No man has been so utterly overcome by the power of Christ as to become a second Christ. Yet, unless you yourself be transformed into the Second Coming, and take your place with God as God, then you must be counted an enemy of Christ, who is Love. To be a Christian is to confess one's attachment to self-love (or "small love"), which is rebellion against the Will of God, and to desire ardently to be delivered from self-love by the Grace of God, through increasingly devout contemplation of the words and works of Jesus Christ (and all great teachers through whom God has spoken, more or less consistently) -- and, ultimately, through silent, deep meditation; with no object in mind, save God; who is not an object, but who rather contains and observes the mind, than is contained and observed by it. Bring nothing to mind; that you may bring mind to nothing.


Death rides a broken old nag, who does not gallup, cantor, nor trot; but teeters on match-stick limbs through the towns at a most pathetic pace. This is so that all the people may have time to throw open their shutters (or close them, if they wish), or to sit out on their stoops to point, whisper, and wonder at what it means. Greiving does not pass in haste; but lingers, and staggers, like drunkenness or old age, and makes a kind of spectacle which must be granted space and time to occur; and it's nature insists on being seen.


The Infinite has made level all created things, so that there is not one stone left standing upon another. No man stands higher than any other, for even the cruellest sinner and the gentlest saint are indistinguishable before the majesty of God, which confounds all measure. Christ himself is not above us, lest we mistake him. To perceive him is also to be on a level with him, and to be one with him. The creation itself, and the creature along with it, is consumed in the furnace of the Infinite, and only Christ is left; one no longer exists to perceive, but has become united with the object of perception; uncreated, immaculate, complete.

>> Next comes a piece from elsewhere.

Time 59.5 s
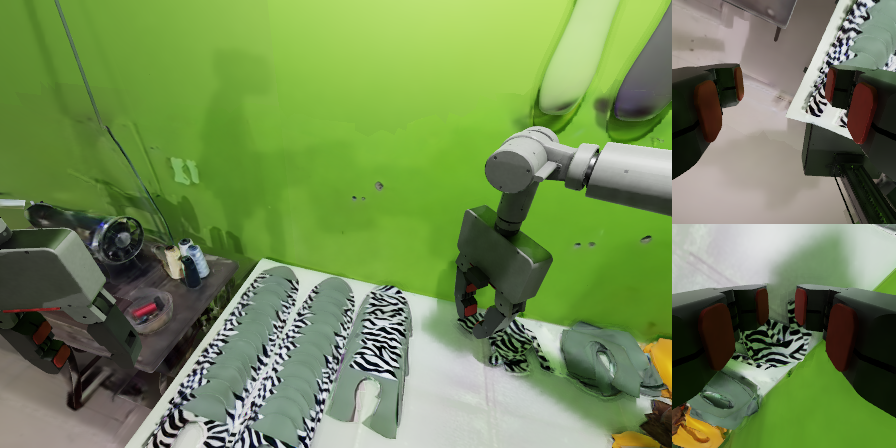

If the imagination is truly creative, then its products need not be regarded solely as night dreams, morning figments, noontide fancies, nor dusky apparitions. Rather, they might, with good reason, be counted as fully legitimate objects in their own right, possessing a solidity which often outlasts even the objects of sense. And while some objects may be consumed and digested and have influence upon neurological processes, they can never be so deeply assimilated as a clear, beloved notion, which settles in the throne of the heart, and is not easy to unseat. An idea by-passes the blood, and passses directly into "the blood of the blood", provided only that it be understood; for that is to be consumed at the mental level, which is higher and more subtle than the physical. Ideas rot only on the vine, or unwanted in the shade beneath lonely fir trees. But whatever is well understood does not leave us, does not break-down, die, or decompose, unless it is within the mental soil, where it may fertilize a host of ideas not wholly unlike itself; for every father is alive within his son, and every fruit is mysteriously buried in the seed it sows, for the purposes of ressurection.